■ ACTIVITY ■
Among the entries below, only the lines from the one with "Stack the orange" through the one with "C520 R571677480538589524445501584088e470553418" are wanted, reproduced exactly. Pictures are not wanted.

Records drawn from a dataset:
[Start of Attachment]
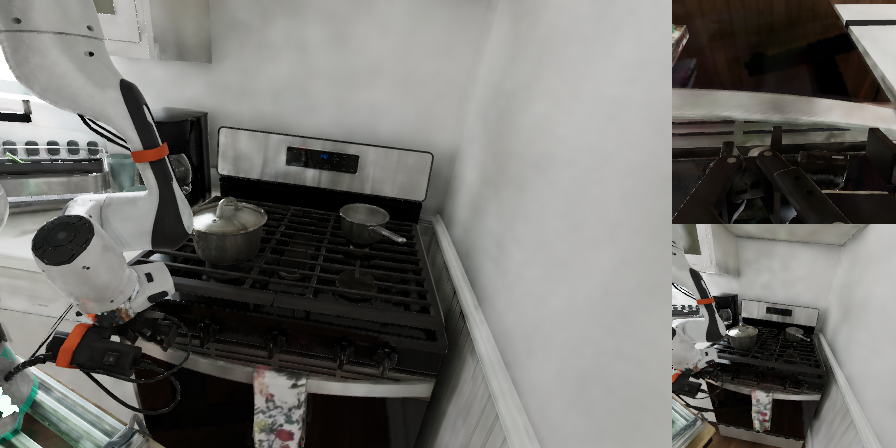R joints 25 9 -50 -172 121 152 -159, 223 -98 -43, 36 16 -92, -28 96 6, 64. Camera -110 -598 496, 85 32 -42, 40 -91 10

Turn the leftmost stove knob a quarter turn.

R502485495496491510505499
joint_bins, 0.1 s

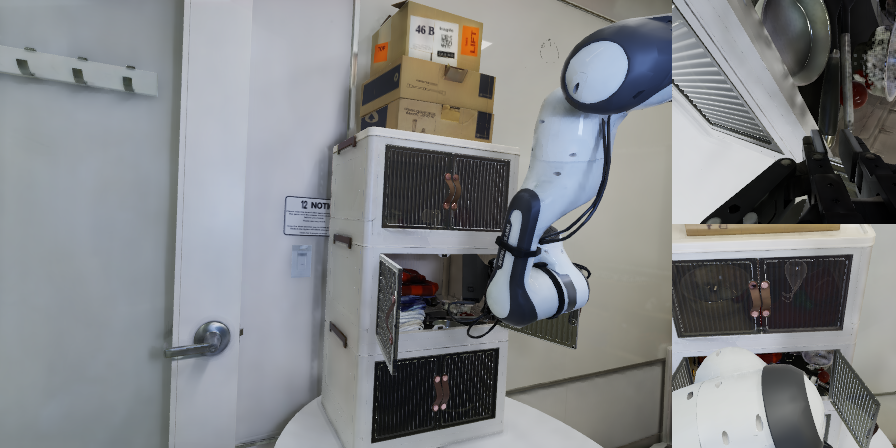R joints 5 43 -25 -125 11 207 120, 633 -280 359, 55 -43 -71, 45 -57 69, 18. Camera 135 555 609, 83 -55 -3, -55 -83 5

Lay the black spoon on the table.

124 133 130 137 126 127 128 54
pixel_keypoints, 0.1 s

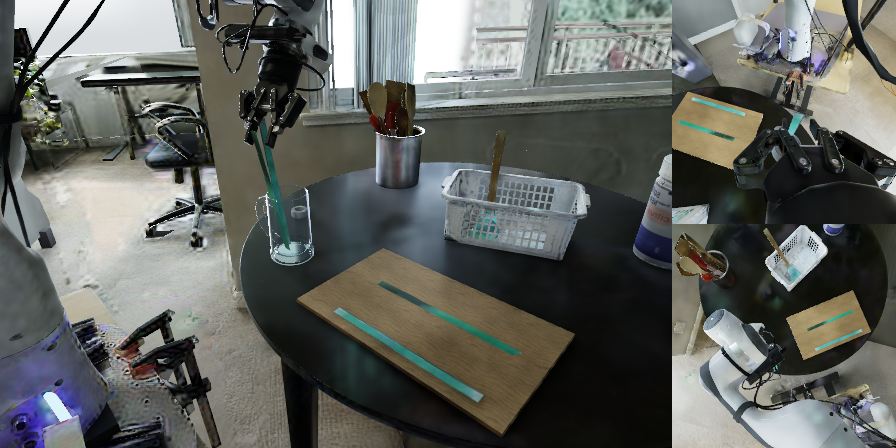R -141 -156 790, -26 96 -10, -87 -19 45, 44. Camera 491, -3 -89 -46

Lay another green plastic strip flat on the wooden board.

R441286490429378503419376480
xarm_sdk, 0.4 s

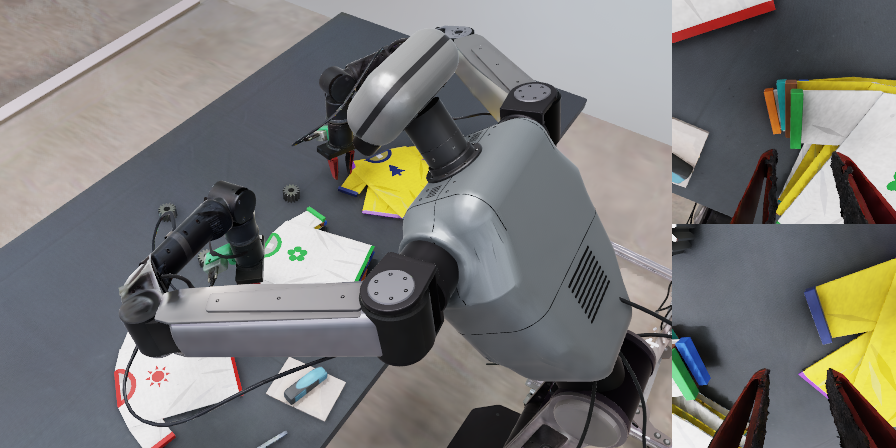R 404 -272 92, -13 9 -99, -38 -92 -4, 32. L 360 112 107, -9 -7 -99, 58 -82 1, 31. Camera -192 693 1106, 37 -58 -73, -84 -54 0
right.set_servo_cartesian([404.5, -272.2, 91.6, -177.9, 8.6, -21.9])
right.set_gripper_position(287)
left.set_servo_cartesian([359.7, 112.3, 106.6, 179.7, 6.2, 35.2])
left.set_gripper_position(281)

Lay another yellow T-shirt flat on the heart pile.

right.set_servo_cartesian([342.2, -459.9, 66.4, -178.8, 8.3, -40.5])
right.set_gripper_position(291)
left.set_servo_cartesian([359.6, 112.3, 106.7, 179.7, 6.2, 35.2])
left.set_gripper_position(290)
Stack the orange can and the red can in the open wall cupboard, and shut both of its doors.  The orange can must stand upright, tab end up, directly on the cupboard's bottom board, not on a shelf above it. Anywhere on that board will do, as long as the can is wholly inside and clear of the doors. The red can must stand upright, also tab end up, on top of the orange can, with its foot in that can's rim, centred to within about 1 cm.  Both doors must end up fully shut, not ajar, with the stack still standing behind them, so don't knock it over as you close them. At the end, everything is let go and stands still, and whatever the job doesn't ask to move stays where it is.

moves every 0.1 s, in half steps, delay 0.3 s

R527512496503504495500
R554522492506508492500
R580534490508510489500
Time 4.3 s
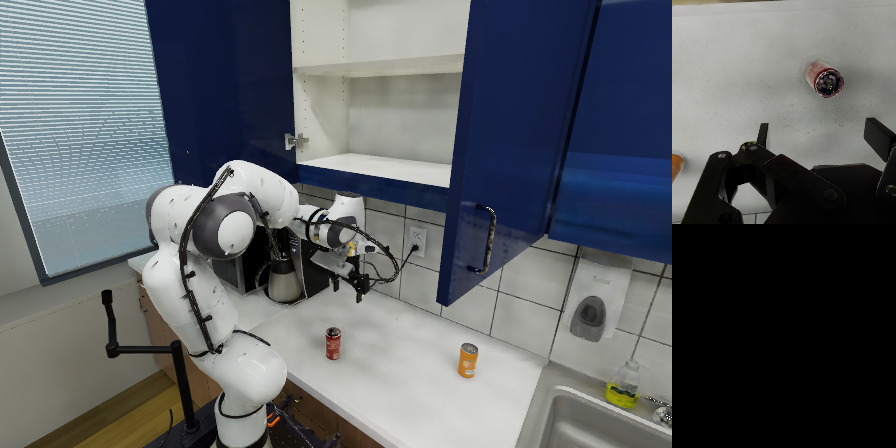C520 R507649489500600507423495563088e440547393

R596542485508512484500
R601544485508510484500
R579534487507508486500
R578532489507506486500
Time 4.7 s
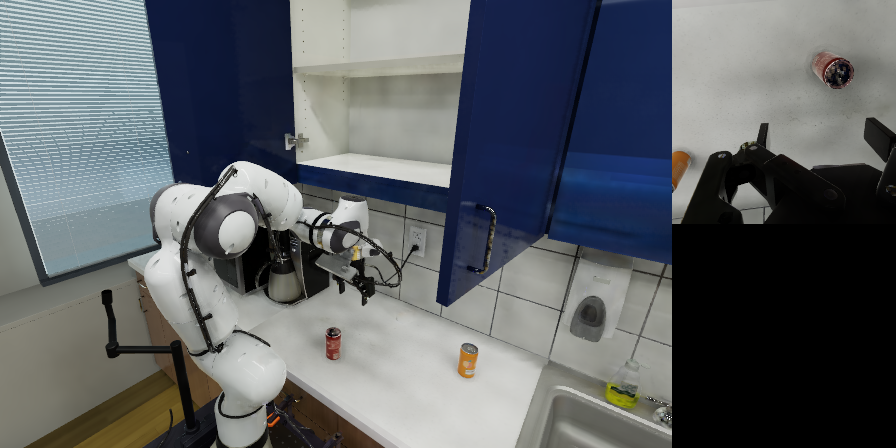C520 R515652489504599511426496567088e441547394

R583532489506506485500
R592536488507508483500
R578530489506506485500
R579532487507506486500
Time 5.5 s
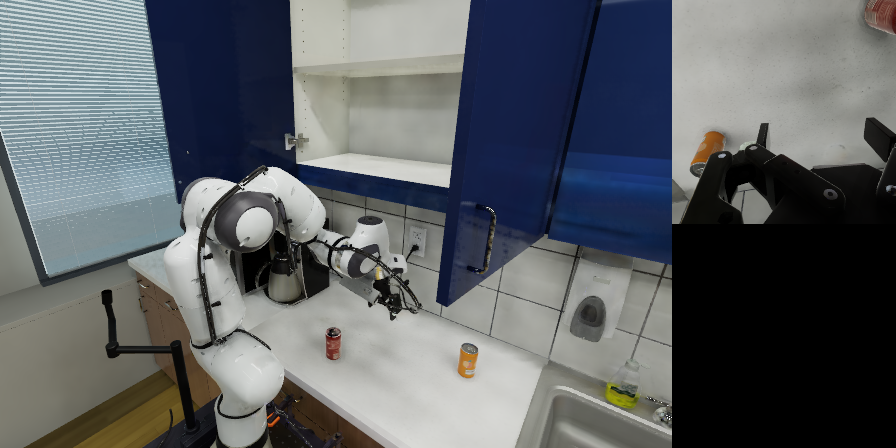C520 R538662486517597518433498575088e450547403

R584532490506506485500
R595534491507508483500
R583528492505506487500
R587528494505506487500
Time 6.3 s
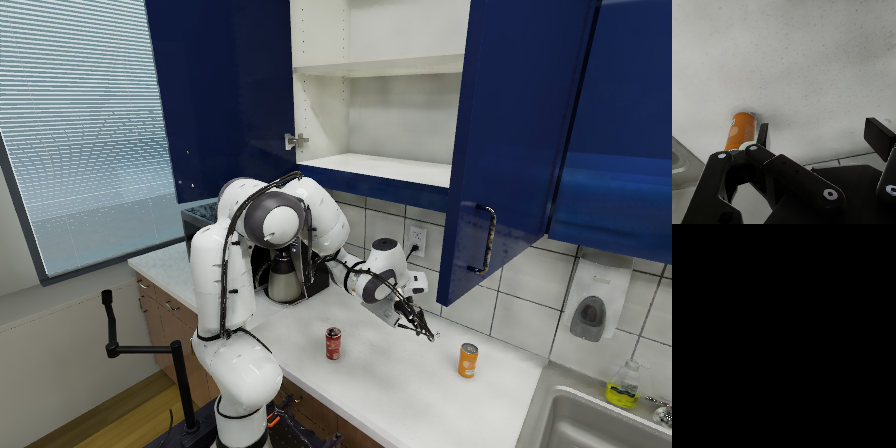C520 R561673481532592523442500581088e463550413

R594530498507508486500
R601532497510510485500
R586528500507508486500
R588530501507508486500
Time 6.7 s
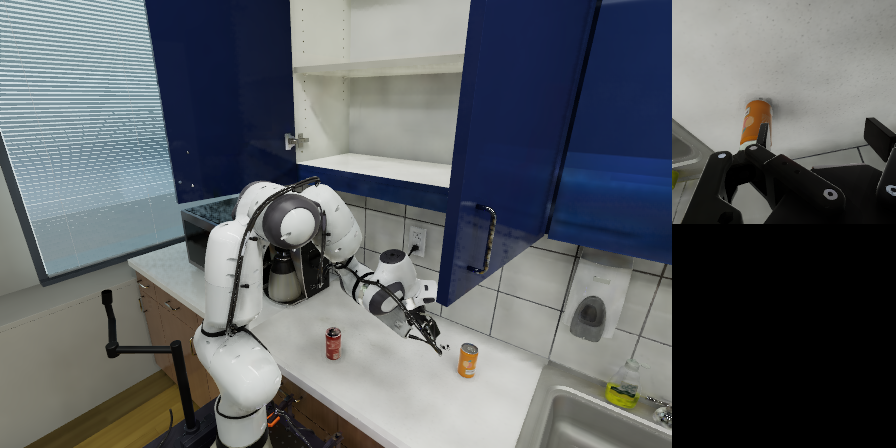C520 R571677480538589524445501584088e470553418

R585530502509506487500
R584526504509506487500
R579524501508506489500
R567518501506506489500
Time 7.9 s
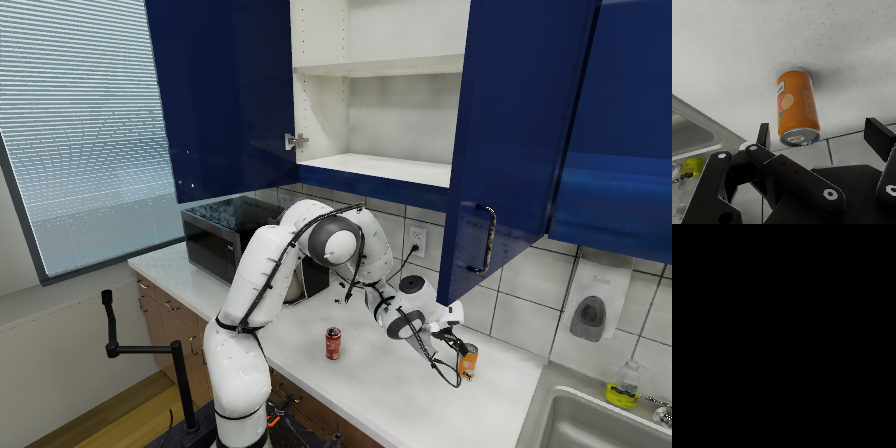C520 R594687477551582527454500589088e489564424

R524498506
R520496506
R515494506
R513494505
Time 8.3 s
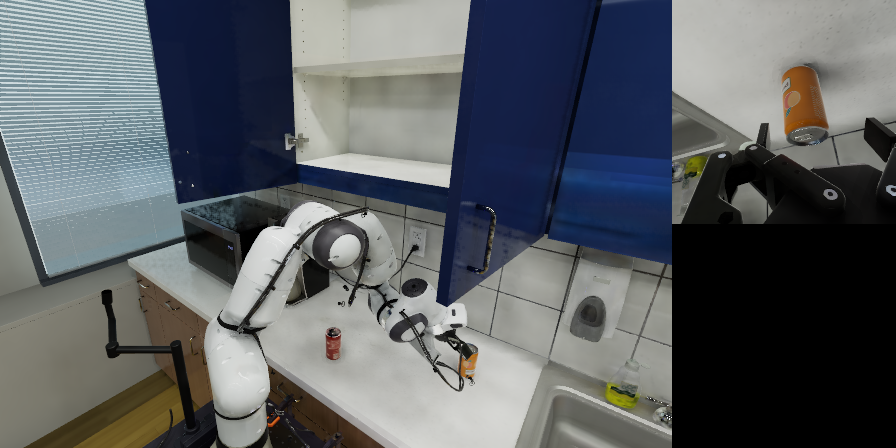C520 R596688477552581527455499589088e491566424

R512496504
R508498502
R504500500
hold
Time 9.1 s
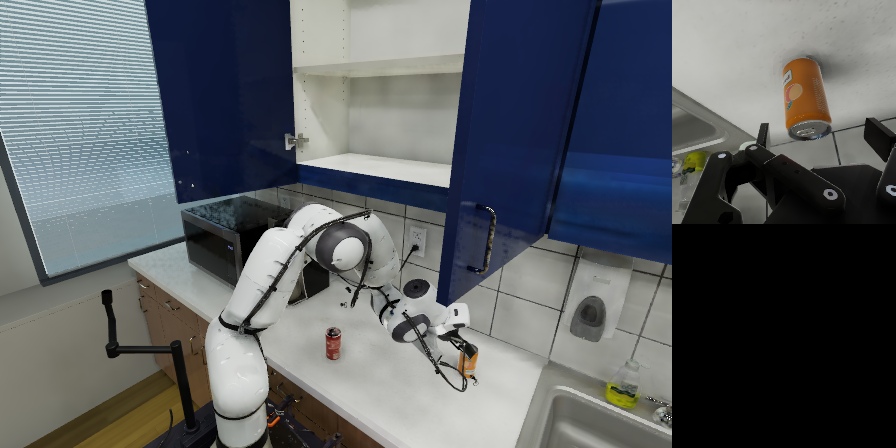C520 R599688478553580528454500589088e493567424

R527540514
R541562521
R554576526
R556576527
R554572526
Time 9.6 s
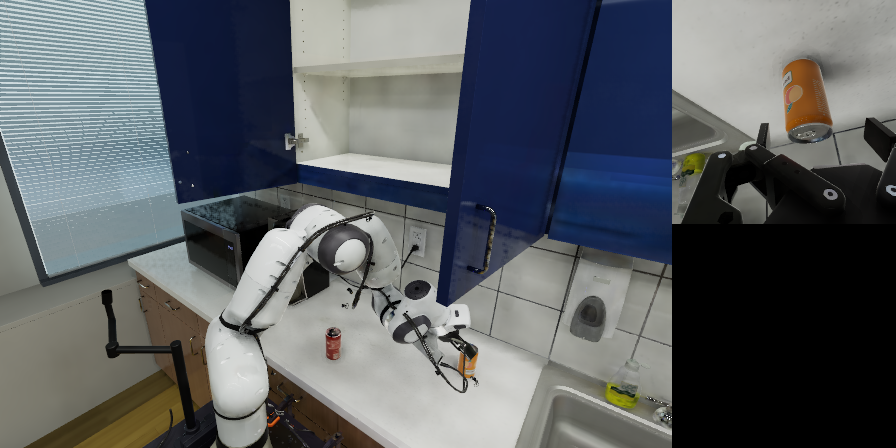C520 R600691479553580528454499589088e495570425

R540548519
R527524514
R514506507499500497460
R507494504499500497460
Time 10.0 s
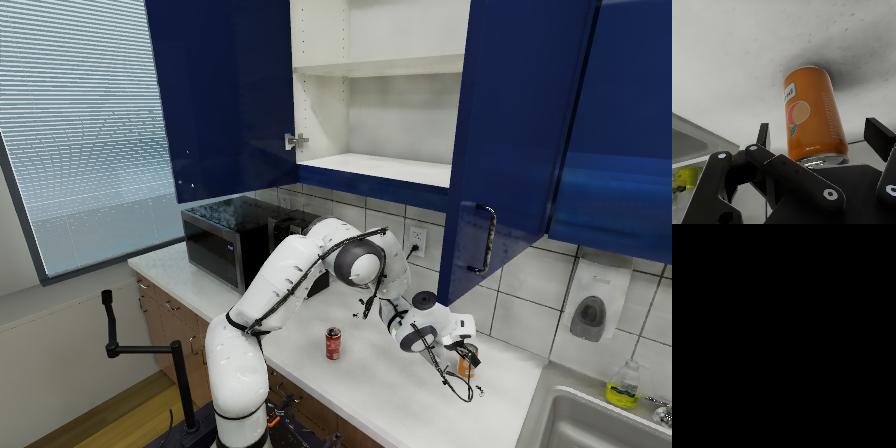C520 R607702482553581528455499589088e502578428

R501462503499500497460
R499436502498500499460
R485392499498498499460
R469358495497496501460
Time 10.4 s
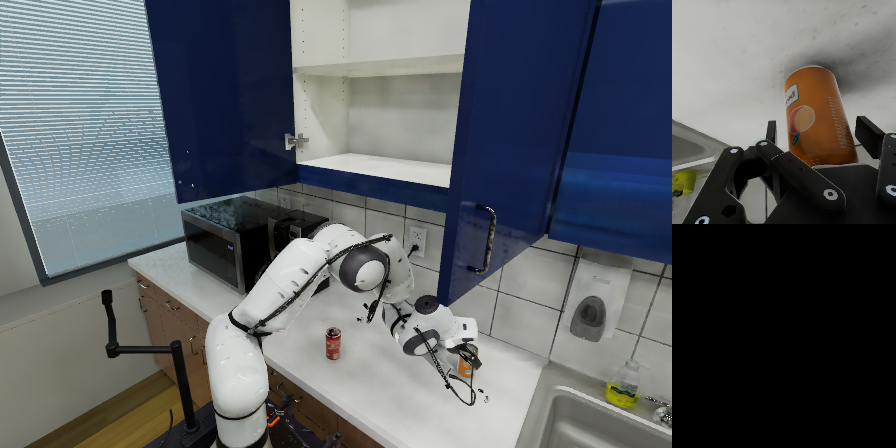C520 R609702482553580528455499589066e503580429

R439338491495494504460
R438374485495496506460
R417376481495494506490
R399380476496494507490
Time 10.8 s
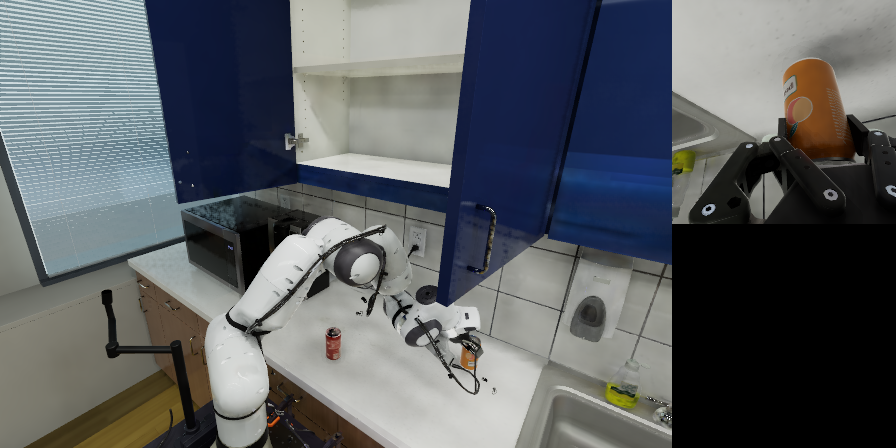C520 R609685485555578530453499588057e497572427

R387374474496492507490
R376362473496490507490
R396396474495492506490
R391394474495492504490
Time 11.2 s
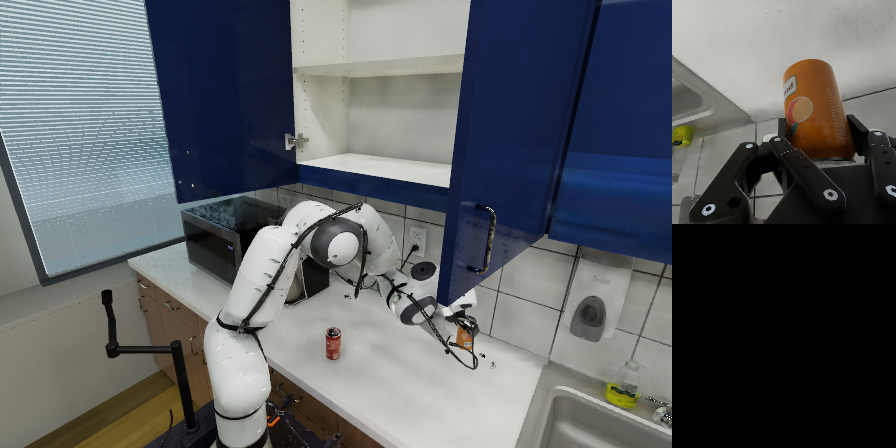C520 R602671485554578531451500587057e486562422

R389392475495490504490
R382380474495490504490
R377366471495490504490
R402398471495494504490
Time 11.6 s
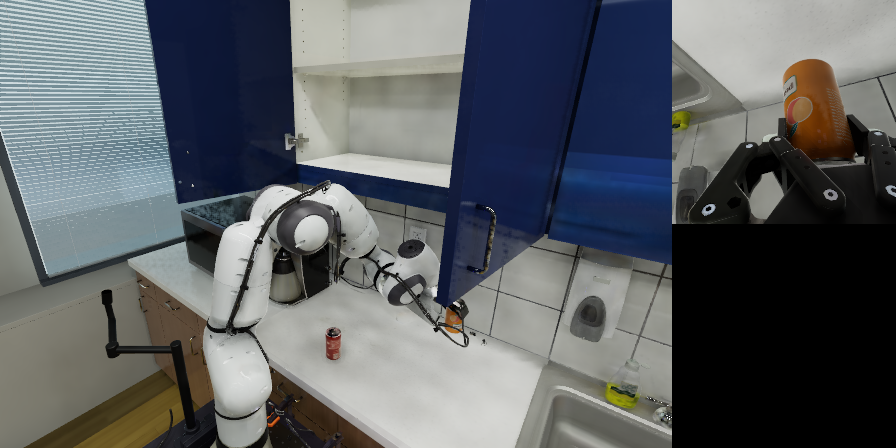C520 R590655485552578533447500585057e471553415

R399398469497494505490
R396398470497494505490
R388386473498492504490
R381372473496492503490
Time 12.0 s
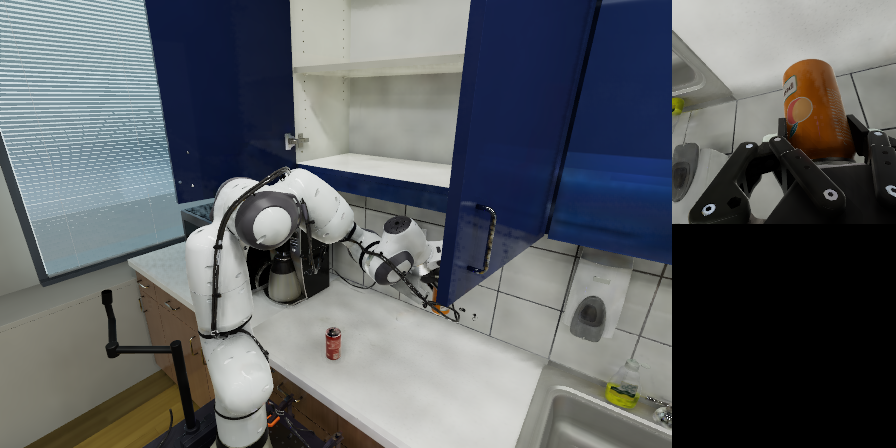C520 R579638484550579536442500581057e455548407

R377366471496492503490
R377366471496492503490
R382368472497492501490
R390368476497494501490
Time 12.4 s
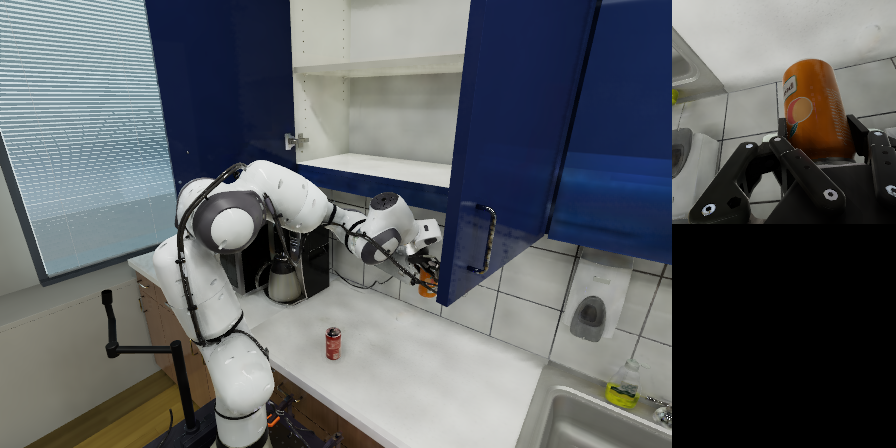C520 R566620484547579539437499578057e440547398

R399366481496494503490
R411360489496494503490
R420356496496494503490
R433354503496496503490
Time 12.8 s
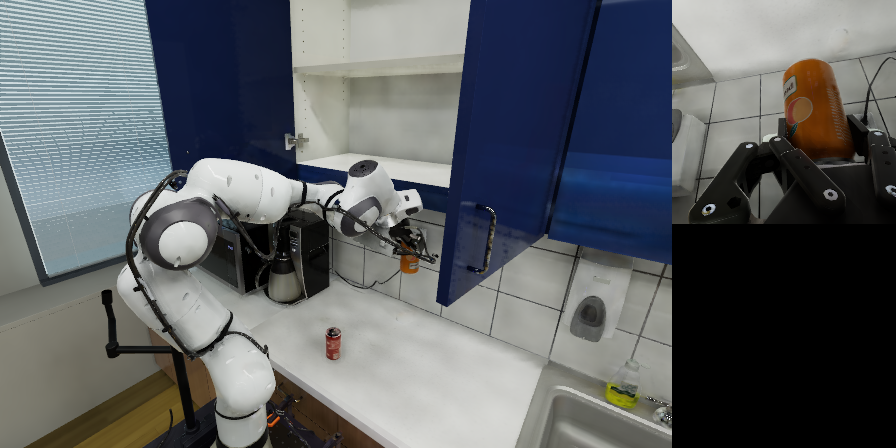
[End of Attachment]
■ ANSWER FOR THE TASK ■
Stack the orange can and the red can in the open wall cupboard, and shut both of its doors.  The orange can must stand upright, tab end up, directly on the cupboard's bottom board, not on a shelf above it. Anywhere on that board will do, as long as the can is wholly inside and clear of the doors. The red can must stand upright, also tab end up, on top of the orange can, with its foot in that can's rim, centred to within about 1 cm.  Both doors must end up fully shut, not ajar, with the stack still standing behind them, so don't knock it over as you close them. At the end, everything is let go and stands still, and whatever the job doesn't ask to move stays where it is.

moves every 0.1 s, in half steps, delay 0.3 s

R527512496503504495500
R554522492506508492500
R580534490508510489500
Time 4.3 s
C520 R507649489500600507423495563088e440547393

R596542485508512484500
R601544485508510484500
R579534487507508486500
R578532489507506486500
Time 4.7 s
C520 R515652489504599511426496567088e441547394

R583532489506506485500
R592536488507508483500
R578530489506506485500
R579532487507506486500
Time 5.5 s
C520 R538662486517597518433498575088e450547403

R584532490506506485500
R595534491507508483500
R583528492505506487500
R587528494505506487500
Time 6.3 s
C520 R561673481532592523442500581088e463550413

R594530498507508486500
R601532497510510485500
R586528500507508486500
R588530501507508486500
Time 6.7 s
C520 R571677480538589524445501584088e470553418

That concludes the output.